Are they doing ten times as much in terms of protecting? With this registration piece, is everybody involved in that? I can't imagine training every border guard to be able to recognize a counterfeit good.

As you said, you have to open up that circuit breaker there, or that switch, to find out. There's no way you'd expect Canadian border guards to do that.

12:35 p.m.

Manager, Anti-Counterfeiting and Intellectual Property Enforcement, Canadian Standards Association

Terry Hunter

What they do is randomly inspect certain items. Then they'll send me a photograph of a CSA mark on a product and I'll identify it as being counterfeit or not.

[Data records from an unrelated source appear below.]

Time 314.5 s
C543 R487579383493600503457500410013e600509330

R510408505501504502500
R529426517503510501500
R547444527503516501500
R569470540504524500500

So it's just random checks, or audits, I would say, of containers. They don't have to be experts. They just have to check the odd one, and then they'll find them.

12:35 p.m.

Conservative

Mike Wallace Conservative Burlington, ON

Okay.

Thank you very much.

12:35 p.m.

Conservative

The Chair Conservative David Sweet

Thanks, Mr. Wallace.

Now we go to Mr. Harris and Mr. Stewart, who are splitting the time.